Поэтому, стоило нам стать в позицию, я тут же почти побежал вперед с самым зверским выраженьем лица, кое только смог на себя напустить. Мой враг, по причине природной трусости — страшно испугался и пальнул наудачу, я же к тому времени был почти у барьера и тоже выстрелил.
Вообразите себе, моя пуля угодила ему прямо в пах!
Когда стало можно хоть что-то сказать, не заглушаемого воплями только что кастрированного дуэлиста, я повинился перед собранием:
— Простите за столь слабый выстрел, если бы я стрелял из привычного мне оружия, он ушел бы на небо — словечка ни проронив. А так… Надеюсь, он выживет.
Противники мои имели совсем зеленые лица и меж собой шептались, что стреляться со мной — что на нарезном, что на гладком — чистое самоубийство. (Враг же мой помер где-то через месяц в страшных муках от гангрены "этого самого".)

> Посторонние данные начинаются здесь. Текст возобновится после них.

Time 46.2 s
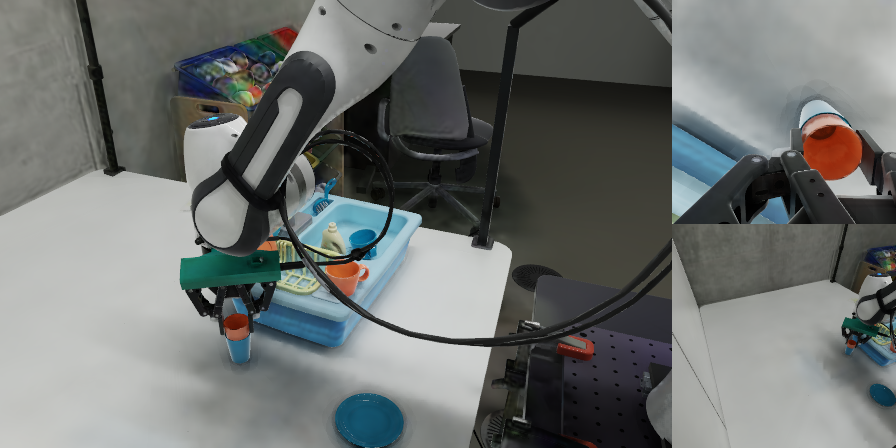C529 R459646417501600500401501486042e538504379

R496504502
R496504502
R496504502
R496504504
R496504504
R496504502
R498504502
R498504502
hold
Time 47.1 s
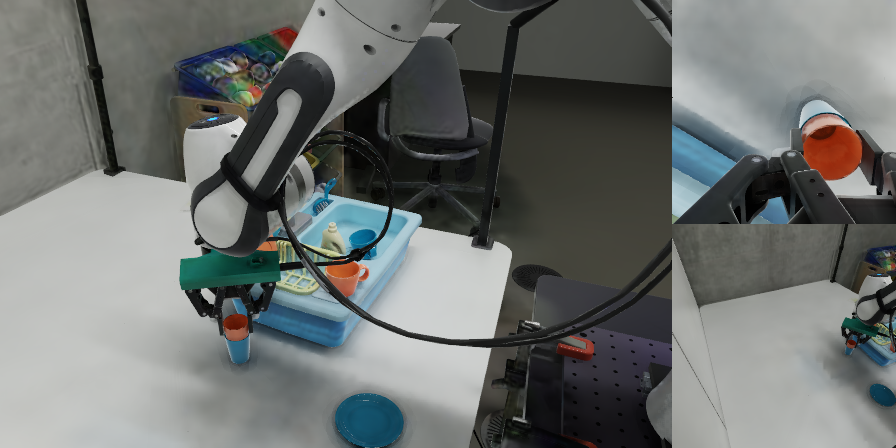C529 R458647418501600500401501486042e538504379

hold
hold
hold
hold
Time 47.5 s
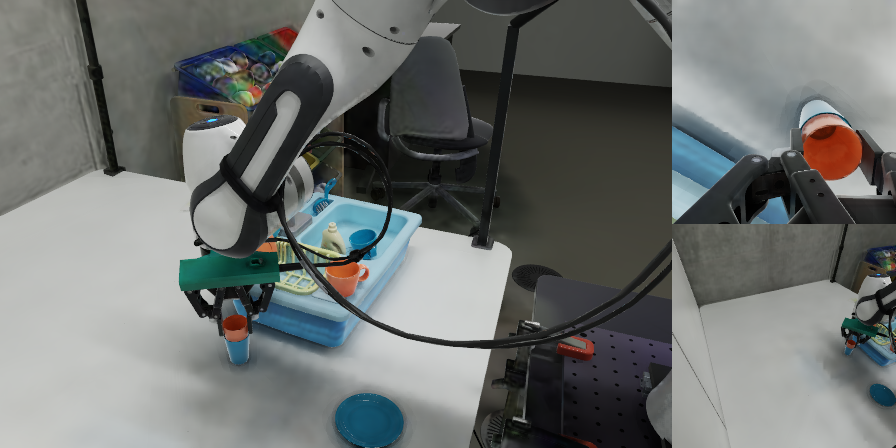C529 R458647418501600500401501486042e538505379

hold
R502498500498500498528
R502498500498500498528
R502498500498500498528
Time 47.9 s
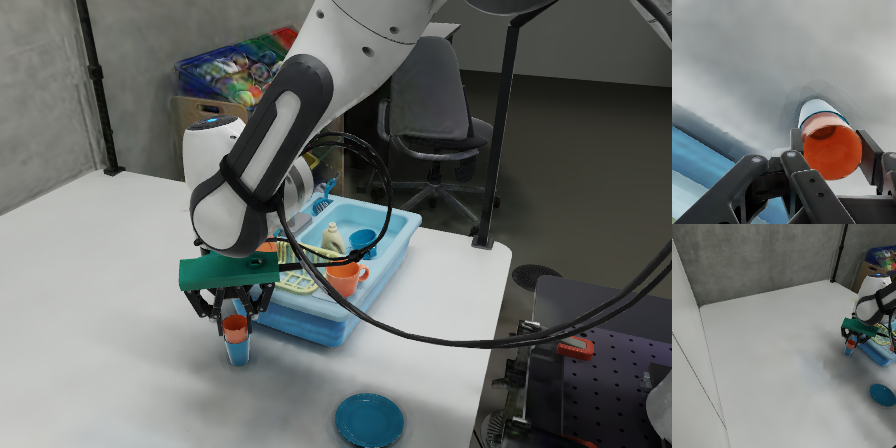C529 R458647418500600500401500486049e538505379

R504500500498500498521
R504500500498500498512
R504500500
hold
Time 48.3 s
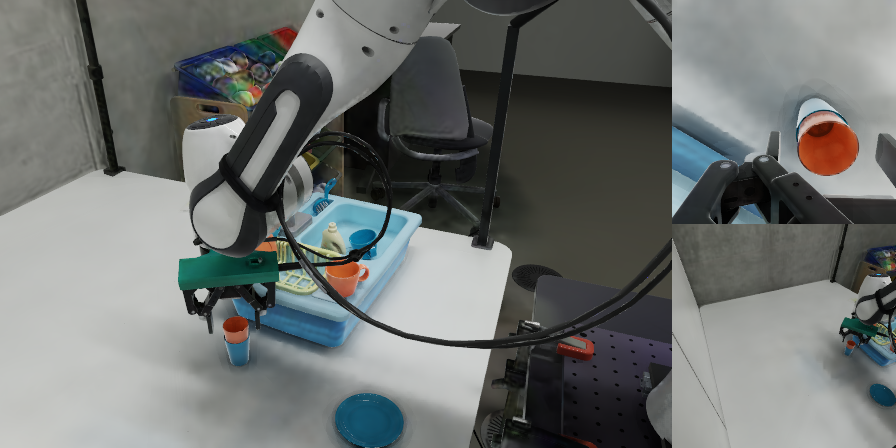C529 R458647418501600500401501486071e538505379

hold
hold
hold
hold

Четвертый мой противник по жребию и шестой за день, выбрал, наконец, шпаги. Я с радостью согласился, ибо пуля, что про нее ни говори, все дура. Что касается шпаги, я знал, что на всей Руси найдется не более десятка кольщиков, представляющих мне угрозу. Из них при Константине состоял лишь поляк Ян Яновский, коий не входил в число дуэлистов, хоть и был среди зрителей.
Четвертый из дуэлистов официальных не составил для меня никакого труда. Я с первого выпада пронзил ему "Жозефиной" сердце и все было кончено. Зрители оценили ту легкость, с коей "Жозефина" вошла в несчастного и пожелали смотреть столь прекрасную вещь.